Squadron Leader Geoffrey Wellum DFC, one of the dwindling number of ‘The Few’, has died aged 96
Geoffrey Wellum joined the RAF in August 1939, aged just 17, and flew his first combat missions within months. At the sharp end of many of the ferocious dogfights that characterised the Battle of Britain, he was subsequently awarded the Distinguished Flying Cross, promoted to Flight Commander and, in 1942, transferred to the Mediterranean to lead a group of eight Spitfires patrolling the skies above Malta.
Active to the last, he has recently been seen in the Spitfire film just released. However, as well as being the youngest Spitfire pilot in combat in WWII, he was known for his modesty about his achievements in the Battle of Britain and other theatres, and for his book First Light, which was published in 2002.
First Light is a moving yet clear-eyed memoir, which pulls no punches and conveys movingly the many emotions experienced by Wellum as a fighter pilot. Unusual both in being written and published so long after the war, and for its self-deprecating tone, the memoir was written when Wellum’s life was at a low ebb, to convince himself that he was worth something once, although heroism is the last thing Wellum talks about in the book.

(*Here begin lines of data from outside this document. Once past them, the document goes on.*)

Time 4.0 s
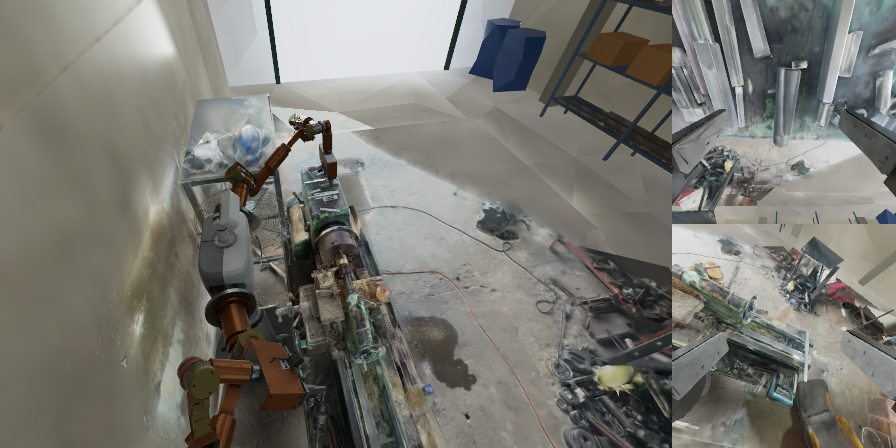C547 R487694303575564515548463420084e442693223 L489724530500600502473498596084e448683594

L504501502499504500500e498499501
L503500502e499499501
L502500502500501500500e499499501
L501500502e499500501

One constant in his book is his passionate love of flying. Even with his life on the line and the Battle of Britain in the balance, Wellum still beams like a schoolboy at the thought of flying a Spitfire. “When I was first given one to fly, my first emotion was almost intimidation. [The fighter] felt like a thoroughbred horse watching a new rider coming up and wondering how much to be bloody minded. But once I was inside, the Spitfire, quite frankly, flew me.”
Wellum always stressed that the pilots in the Battle of Britain couldn’t have defeated the Luftwaffe without first-rate aircraft and tireless support staff, and he was cheered that the public appreciation for the achievements and sacrifices of his generation is still so much in evidence. “It’s nice to be remembered,” he said. “Because being remembered covers everybody, including all those chaps who were killed. That’s what’s important, not medals or thanks.”